Clinical presentation: in the classical form, the neonate presents with intermittent inspiratory whistling during the first two weeks of life; it worsens progressively during the first 4 to 6 months of life and then improves gradually later over a period of about 2 years  as the  laryngeal growth is faster than that of the supraglottic structures. Stridor [from the latin "stridor", is an high-pitched inspiratory permanent or intermittent whistling, accompanying inspiratory movements of the chest and caused by an incomplete obstruction of the larynx or trachea] increases in the supine position, during feedings and periods of agitation, and decreases when the neck is hyperextended or in the prone position. The phonation and cry are normal.

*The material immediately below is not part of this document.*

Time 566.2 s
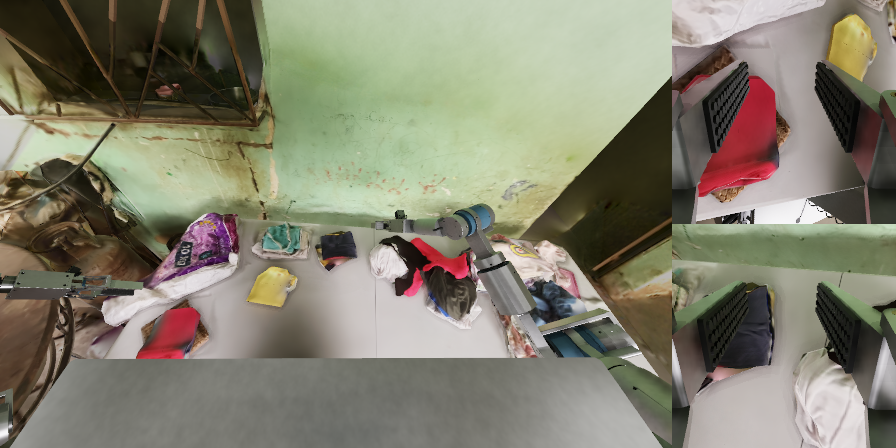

However stridor may be symptomatic of a laryngeal or tracheal anomaly causing the development of secondary laryngo-tracheo-bronchomalacia: subglottic stenosis, subglottic hemangioma, congenital vocal cords paralysis, congenital vascular anomaly, laryngeal cyst or subglottic cyst or sequelae of laryngotracheal surgery (esophageal atresia).

Dynamic examination with awake nasal fibroscopy or during direct laryngoscopy in the anesthetized child (maintaining spontaneous ventilation) allows to observe the laryngeal structures, determine the mechanism of the laryngomalacia  and exclude the presence of other causes of stridor.

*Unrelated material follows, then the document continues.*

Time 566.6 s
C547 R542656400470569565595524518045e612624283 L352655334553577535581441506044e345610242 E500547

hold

P. Monnier classification (Pediatric airway surgery: Management of laryngotracheal stenosis in infants and children.  2010):

-        type 1: inward prolapse of the aryepiglottic folds at inspiration

-        type 2: tubular epiglottis and short aryepiglottic folds that prolapse circumferentially during inspiration

-        type 3: epiglottis prolapsing after the inspiration



Treatment:

-        in the majority of cases, management is essentially a wait-and-see strategy, monitoring the development and growth of the child, dealing with gastroesophageal reflux disease and feeding difficulties.

-        in 15 to 20 % of cases,  severe respiratory distress episodes of cyanosis with establishment of an clinical situation of chronic cor pulmonale or important feeding difficulties lead to consider, depending on the type of laryngomalacia, a  plasty of the epiglottis or a division of the ary-epiglottic folds. These interventions by microsurgery, typically made using a CO2 laser are performed under laryngoscopy under suspension laryngoscopy.

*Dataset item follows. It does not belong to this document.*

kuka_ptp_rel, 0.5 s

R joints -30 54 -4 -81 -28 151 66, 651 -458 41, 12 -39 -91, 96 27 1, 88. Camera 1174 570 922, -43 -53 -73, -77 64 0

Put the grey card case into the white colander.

-        however, the development of major respiratory difficulties may lead to perform a tracheotomy during an acute crisis.


Anesthetic implications:

increased risk of upper airway obstruction during at the induction and awakening from anesthesia; in case of intubation, it is wise to start with a tracheal tube with a smaller diameter than expected for the childs age. In case of ENT examination under general anesthesia, it should be borne in mind that topical anaesthesia of the glottis can exaggerate the signs of laryngomalacia: it is mandatory to coordinate with the ENT surgeon before any such examination. One might, for example, wait to spray the glottic structures with lidocaine until after an initial inspection of the glottis by the ENT surgeon.


References : 

-        Boudewyns A, Claes J, Van de Heyning P.
Clinical practice: an approach to stridor in infants and children.
Eur J Pediatr 2010; 169:135-41.

-        Ayari S, Aubertin G, Girschig H, Van Den Abbeele T, Mondain M.
Pathophysiology and diagnostic approach to laryngomalacia in infants.
Eur Annals of Otorhinolaryng, Head and Neck Dis 2012; 129: 257-63.

-        Ahmad SM, Soliman AM.
Congenital anomalies of the larynx.
Otolaryngol Clin North Am 2007; 40:177-91.

-        Lee KS, Chen BN, Yang CC, Chen YC.
CO2 laser supraglottoplasty for severe laryngomalacia: a study of symptomatic improvement.
Int J Pediatr Otorhinolaryngol 2007; 71:889-95.

-        Richter GT, Thompson DM.
The surgical management of laryngomalacia.
Otolaryngol Clin North Am 2008; 41:837-64.

-        Nielson DW, KU PL, Egger M.
Topical lidocaine exagerates laryngomalacia during flexible bronchoscopy.
Am J Respi Crit Care Med 2000; 161:147-51.